In 1938, Kaluznin and his mother moved to Paris, where Kaluznin became a student at the Sorbonne. World War II and in particular the German occupation of Paris in June 1940 made it necessary for him to halt his studies. To make a living, he trained as an electrician. On 22 June 1941, Soviet citizens living in France were interned at a camp in Compiègne near Paris. Here, Kaluznin was initially able to continue studying mathematics, carrying out research on Galois theory, which determines if certain equation solutions can be written with rational functions. He also attended lectures on a variety of topics given by other prisoners.

In March 1942, Kaluznin was moved to a concentration camp in Wahlsburg, Bavaria. Conditions here were much more difficult than in the internment camp back in France. His mother was able to send him food while he was at the concentration camp. Otherwise, he might not have survived. After the war, Kaluznin returned to Paris. He got some work translating for the Soviet Embassy in Paris but was finally able to return to his mathematical studies. In 1948, he defended his doctoral dissertation on Sylow p-subgroups of symmetric groups. In the following years, he published several papers, some of them with Marc Krasner, and presented his research at academic conferences.

Kaluznin and his mother decided to move back to the USSR. They applied to the Soviet immigration authorities, who requested that he should work in East Germany, where there was a shortage of scientists, for some time. In 1951, Kaluznin returned to Humboldt University in Berlin. Here, he held a post of Hochschuldozent, and following the presentation of his Habilitation thesis on stable automorphism groups, a post as Privatdozent, or full professor.

==Return to USSR==

Finally, in 1955, Kaluznin was able to return to the USSR. Various mathematicians worked on his behalf to get him a professorship at Kiev State University, which he would hold until 1985. In 1957 he had to defend a third thesis titled ‘Sylow p-subgroups of symmetric groups.
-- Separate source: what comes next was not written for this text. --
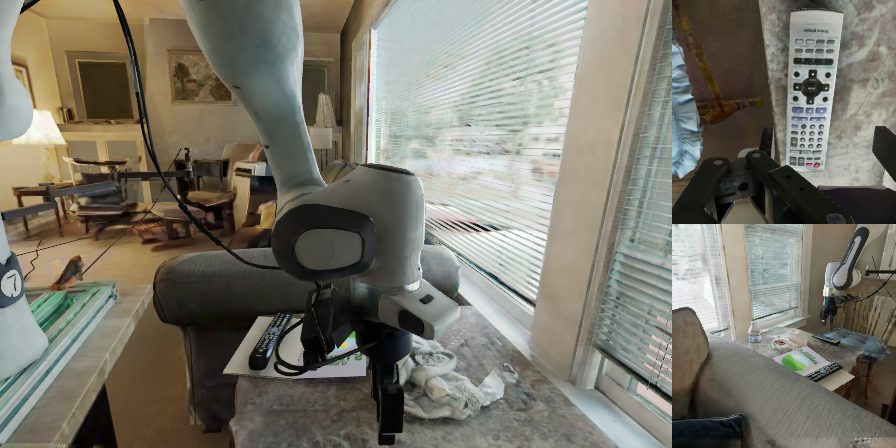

Complete products of groups. Generalizations of Galois theory.’ In 1959 he created and became head of the department of algebra and mathematical logic; he also promoted the creation of a department of mathematical linguistics at the state university, maybe due to his marriage in 1962 to linguist Zoya Mikhailovna Volotskaya. They lived separate most of their life but did have two children.
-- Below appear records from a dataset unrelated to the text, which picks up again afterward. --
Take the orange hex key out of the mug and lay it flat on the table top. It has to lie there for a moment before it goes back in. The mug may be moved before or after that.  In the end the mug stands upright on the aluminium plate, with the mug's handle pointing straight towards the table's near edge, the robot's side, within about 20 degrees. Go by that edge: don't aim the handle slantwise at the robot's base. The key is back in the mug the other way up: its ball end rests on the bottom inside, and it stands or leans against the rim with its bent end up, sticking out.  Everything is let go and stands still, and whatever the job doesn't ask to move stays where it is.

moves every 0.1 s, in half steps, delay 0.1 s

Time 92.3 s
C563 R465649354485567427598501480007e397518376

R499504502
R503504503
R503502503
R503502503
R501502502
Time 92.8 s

Due to his time abroad in Germany and France, he was seen as a foreigner. In the 1970s, after openly pronouncing his opinion against closed political trials, he had to leave a couple of the positions he had, including his position as head of department of algebra and mathematical logic. This prevented him from going to conferences abroad, and he had to try to do his work by mail. He focused on his students, various research projects and the new area of computer algebra. His students very much enjoyed his lectures. In the mid 1980s his son Mikhail came under government scrutiny due to Mikhail's interest in religion, which did not make things easier for his father. Eventually Kaluznin was forced to retire and moved back to Moscow. His health deteriorated, and he died as a result of burns from an accident.

Outside of mathematics, Kaluznin had many interests. He loved classical music, philosophy and western literature. Until 1970, he was a very heavy smoker, sometimes smoking as many as 60 cigarettes a day. Finally, on 1 January 1970, he stopped and never smoked again. He was a good dresser and enjoyed red wine and beer.

==Works==

Kaluznin's research spread wide most notably in group theory and abstract groups. He worked on the Sylow p-subgroups of symmetric groups and mathematical linguistics. Despite not being able to go to many conferences he contributed to the application of computers in algebra. The universal embedding theorem is sometimes called the "Krasner-Kaloujnine universal embedding theorem" due to his joint proof of the theorem with Marc Krasner.